UN human rights council orders report on Duterte drug war; PH gov’t calls it a ‘travesty’

Human rights advocates light candles for victims of President Rodrigo Duterte’s bloody drug war in 2018. <i data-lazy-src=

The United Nations Human Rights Council (UNHRC) yesterday ordered a report on President Rodrigo Duterte’s controversial drug war after the body approved an Iceland-led resolution that asked for steps to combat the numerous killings in the Philippines.

The resolution was backed by 18 out of 47 of the council’s member states, AFP reported. Fourteen voted against it while 15 abstained. UNHCR Commissioner for Human Rights Michelle Bachelet now has a year to prepare a comprehensive written report on the human rights situation in the Philippines.

Iceland, backed by more than two dozen countries, submitted the resolution last week and called for an investigation into the bloody drug war to prevent more extrajudicial killings. According to Reuters, this was the first time the UNHRC was asked to address the crisis.

Those who voted in favor of the resolution yesterday were Argentina, Austria, Australia, Bahamas, Bulgaria, Croatia, Czech Republic, Denmark, Fiji, Iceland, Italy, Peru, Mexico, Slovakia, Spain, Ukraine, the United Kingdom (with Northern Ireland), and Uruguay, GMA News reported.

States who voted “no” were Angola, Bahrain, Cameroon, China, Cuba, Egypt, Eritrea, Hungary, India, Iraq, the Philippines, Qatar, Saudi Arabia, and Somalia.
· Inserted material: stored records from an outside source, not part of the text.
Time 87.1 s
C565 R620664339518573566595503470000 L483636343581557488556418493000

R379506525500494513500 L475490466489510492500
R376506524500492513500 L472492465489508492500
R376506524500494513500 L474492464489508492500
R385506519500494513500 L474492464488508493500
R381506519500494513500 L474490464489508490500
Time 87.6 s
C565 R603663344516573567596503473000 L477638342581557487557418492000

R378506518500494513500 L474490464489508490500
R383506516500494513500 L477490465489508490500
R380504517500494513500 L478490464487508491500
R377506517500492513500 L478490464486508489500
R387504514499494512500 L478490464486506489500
Abstainers were Afganistan, Bangladesh, Brazil, Burkina Faso, Chile, Democratic Republic of Congo, Japan, Nepal, Nigeria, Pakistan, Rwanda, Senegal, South Africa, Togo, and Tunisia.
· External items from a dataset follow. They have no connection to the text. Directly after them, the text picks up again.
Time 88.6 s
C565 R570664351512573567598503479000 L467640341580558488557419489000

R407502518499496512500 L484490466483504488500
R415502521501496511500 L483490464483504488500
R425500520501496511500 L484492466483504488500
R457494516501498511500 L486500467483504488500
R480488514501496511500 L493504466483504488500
The Philippine government has rejected the resolution’s approval, with Foreign Affairs Secretary Teodoro Locsin Jr. calling it a “travesty.”

“[T]his resolution is not a triumph of human rights but a travesty of them that should honor the character of the author and co-sponsors of the resolution,” Locsin said in a statement.

He said that values honored by members of the UN like “respect for sovereignty” and the “non-interference in the internal affairs of [a] state,” were violated on a global scale because of the resolutions’ approval.

Locsin also questioned the validity of the decision, pointing out that the resolution was not unanimously approved.

While the Philippines will remain in the UNHRC, he said that there will be consequences for those who will “disrespect” the Philippines.

“We renew our solidarity with our true friends who have stood by us in this farce. But we will not tolerate any form of disrespect or acts of bad faith. There will be consequences; far-reaching ones,” Locsin said.

Presidential spokesman Salvador Panelo also criticized the resolution’s approval.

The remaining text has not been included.